Let me lay the two families side by side, because the contrast is the real lesson of today:
| Aspect | Value-based (DQN) | Policy-based (REINFORCE / A2C) |
|---|---|---|
| Action space | Discrete only | Discrete or continuous |
| Policy type | Deterministic (argmax) | Stochastic (sampling) |
| Stability | Can oscillate (Q flips argmax) | Smoother (small theta -> small pi change) |
| Sample efficiency | Better (off-policy replay) | Worse (on-policy, can't reuse data freely) |
| Convergence | Guaranteed for tabular Q | Guaranteed to a local optimum |
Neither column is the winner. DQN's experience replay makes it stingy with data, which matters when each environment step is expensive; policy methods burn through experience faster but go where value methods simply cannot follow -- continuous control, stochastic optima, smooth behaviour. And in modern practice the line has blurred almost to nothing: the algorithms that power real robotics and game-playing agents are hybrids, borrowing the actor-critic skeleton you just built and bolting on cleverer ways of taking the policy-gradient step without it exploding. Understanding these pure forms is exactly what lets the hybrids make sense -- which is precisely where we're headed next ;-)
So, what do you know now?
- Policy gradient methods parameterise the policy directly and climb expected return by gradient ascent -- no value function required to act;
- the policy gradient theorem says the gradient is the expected score function
grad log pi(a|s)weighted by the return, so good actions get made more likely and bad ones less likely; - REINFORCE is the bare-bones Monte Carlo version -- correct, but cursed with high variance because each return is a single noisy rollout;
- subtracting a state-only baseline (best of all, the value function
V(s)) gives the advantageG_t - V(s_t), cutting variance with zero added bias; - Actor-Critic replaces the Monte Carlo return with the one-step TD error as its advantage, so it learns every step in stead of only at episode's end;
- the actor (policy) and critic (value) usually share a feature trunk, with the critic's loss down-weighted so it doesn't drown out the actor;
- policy methods natively handle continuous actions, stochastic policies, and smooth optimisation -- three places value-based methods struggle or fail outright.
Exercises
Exercise 1: Implement plain REINFORCE (no baseline) on CartPole-v1 and train it for 1,000 episodes, logging the 100-episode moving average of reward. Then run it three times with different random seeds and plot all three curves on one chart. The point is to see the variance problem with your own eyes: describe how much the three runs differ from one another, and contrast that with how tightly clustered three DQN runs from episode #107 would be.

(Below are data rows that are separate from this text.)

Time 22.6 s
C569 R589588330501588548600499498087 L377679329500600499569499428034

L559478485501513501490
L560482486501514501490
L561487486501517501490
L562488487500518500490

Exercise 2: Take your REINFORCE agent and add the learned value baseline (turn it into REINFORCEWithBaseline). Train both versions on CartPole-v1 under the same seeds and plot their reward curves together. Quantify the improvement: roughly how many episodes does each take to first reach an average reward of 195, and how does the wobble of the two curves compare? Tie your answer back to why subtracting V(s) reduces variance without biasing the gradient.

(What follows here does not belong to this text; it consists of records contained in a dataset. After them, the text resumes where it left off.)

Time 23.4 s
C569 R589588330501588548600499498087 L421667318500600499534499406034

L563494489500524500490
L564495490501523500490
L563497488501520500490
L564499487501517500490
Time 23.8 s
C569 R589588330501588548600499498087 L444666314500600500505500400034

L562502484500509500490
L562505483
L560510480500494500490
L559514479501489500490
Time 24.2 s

Exercise 3: Add an entropy bonus to the ActorCritic agent. Compute the entropy of the action distribution at each step (dist.entropy()) and add -beta * entropy to the loss (so the optimiser is rewarded for keeping the policy uncertain), with a small beta like 0.01. Train CartPole with beta = 0 and beta = 0.01 and compare. Explain why nudging the policy toward higher entropy discourages it from collapsing prematurely onto one action -- and connect this to the exploration-exploitation tension we first met with the bandits in episode #103.